No final da Segunda Grande Guerra, depois da muito aguardada queda da Alemanha, era urgente encontrar e, acima de tudo, punir culpados. Milhões de mortos e variadíssimos crimes contra a humanidade tinham de ser vingados com vista a restituir uma réstia de dignidade e justiça.
A Europa vivera um dos seus períodos mais negros entre 1939 e 1945 e, da luta entre Aliados e Forças do Eixo, os vencedores, se é que existiram, queriam o regresso da normalidade e, para isso, era necessário um julgamento global e público. Franklin Roosevelt, José Estaline e Winston Churchill ainda hesitaram entre execuções sem julgamento e um julgamento realizado por um Hermanntribunal internacional mas a segunda via, mais racional, acabou por vencer.
Diversos especialistas em direito internacional analisaram o perfil e ação dos arguidos e tentaram distinguir entre líderes, organizadores, instigadores, cúmplices, conspiradores e outros. A acusação variava entre Crimes contra a Paz, Crimes de Guerra e Crimes contra a Humanidade. As definições variavam, as consequências foram igualmente devastadoras e inimagináveis.
A sete de maio de 1945, a Alemanha rendia-se oficialmente e entre maio e outubro os Aliados analisaram os crimes praticados pelas forças do Terceiro Reich e, entre os nomes dos assassinos, figuravam figuras como Hermann Goering ou Ernst Kaltenbrunner. Detidos, os antigos membros nazis ocuparam as celas da prisão de Nuremberga e, enquanto aguardavam julgamento, foram entrevistados por Leon Goldensohn, um psiquiatra norte-, como os já referidos Goering e Kaltenbrunner mas também Hans Frank, Joachim von Ribbentrop, Rudolf Hoess ou Albert Speer.
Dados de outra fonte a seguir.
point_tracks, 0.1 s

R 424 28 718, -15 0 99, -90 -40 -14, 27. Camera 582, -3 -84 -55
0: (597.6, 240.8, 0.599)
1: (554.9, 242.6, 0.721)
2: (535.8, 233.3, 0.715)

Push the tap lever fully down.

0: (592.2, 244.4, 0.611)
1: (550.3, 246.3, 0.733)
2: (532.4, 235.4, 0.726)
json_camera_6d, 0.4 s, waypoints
Goldensohn, que fez parte da 63. ª Divisão de Infantaria do Exército do Mississípi enquanto capitão, chegou ao 121. º Hospital de Nuremberga a 29 de setembro de 1945, já com a patente de major, e organizou uma série de dossiers sobre os detidos que serviram a loucura liderada por Adolf Hitler.
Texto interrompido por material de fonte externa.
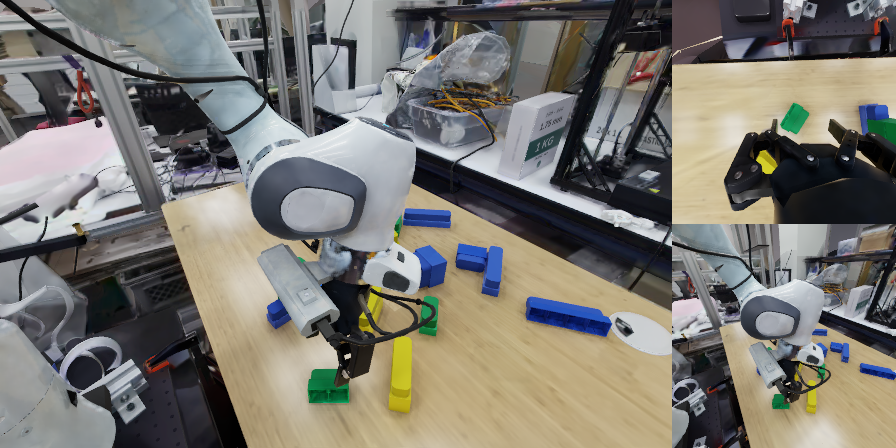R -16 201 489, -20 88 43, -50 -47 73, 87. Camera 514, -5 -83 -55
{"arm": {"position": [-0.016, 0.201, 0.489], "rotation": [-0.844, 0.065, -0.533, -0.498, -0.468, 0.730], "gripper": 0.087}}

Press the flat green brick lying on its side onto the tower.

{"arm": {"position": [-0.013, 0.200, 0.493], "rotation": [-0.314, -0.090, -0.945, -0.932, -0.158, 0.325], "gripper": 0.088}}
Ao folhear as quase 600 páginas de “Entrevistas de Nuremberga” (Tinta da China, 2014) verificamos, de forma clara, a capacidade (ou tentativa) manipuladora da psicologia “barata” utilizada pelos detidos que, quase na sua totalidade, afirmavam desconhecer por completo a estratégia de Hitler, limitando-se a cumprir ordens como um bom militar.
Essa tentativa de racionalização, quebrada pontualmente por homens como Speer ou Hess, está bem patente neste fabuloso grupo de entrevistas que ousam revelar várias facetas. Karl Donitz, autor do primeiro testemunho e o oficial mais graduado dos entrevistados, oferece, por exemplo, uma análise parcialmente interessante da Segunda Grande Guerra por parte do Terceiro Reich.
Segundo Donitz, muitos oficiais não sabiam sequer da “Solução Final”, limitando-se a, mais uma vez, “cumprir ordens” e, ainda que reconheçam as perseguições étnicas levadas a cabo pela SS, afastam-se dessa responsabilidade.
Para muitos dos arguidos, as entrevistas de Goldensohn eram uma forma de conseguir alguma credibilidade (em alguns casos completamente bacoca), de forma a saírem beneficiados no que toca à sua defesa e presença em tribunal.
A manipulação, ou a tentativa da mesma, é diversas vezes notória em “Entrevistas de Nuremberga” e a frieza de algumas declarações deixam o leitor entender um pouco do raciocínio dos acusados.
Numa das mais intensas declarações de Goring, este afirmou: «Penso que não é nada desportivo matar crianças. É isso que mais me incomoda no extermínio dos judeus.» Hoess foi mais longe no que toca a sua desresponsabilização reagindo às perguntas de Goldensohn de forma fria e distante. Em resposta a uma questão do psiquiatra afirmou mesmo: «Não entendo o que quer dizer com ficar perturbado com estas coisas porque eu, pessoalmente, não assassinei ninguém. Era apenas o diretor do programa de extermínio de Auschwitz.»
Mesmo décadas depois é ainda hoje impossível não sentir um arrepio ao lembrar as atrocidades cometidas durante a ditadura nazi na Europa e, este livro, assume-se como um documento essencial para a compreensão e contextualização da história do Terceiro Reich e da Segunda Grande Guerra. Para que a memória não se apague.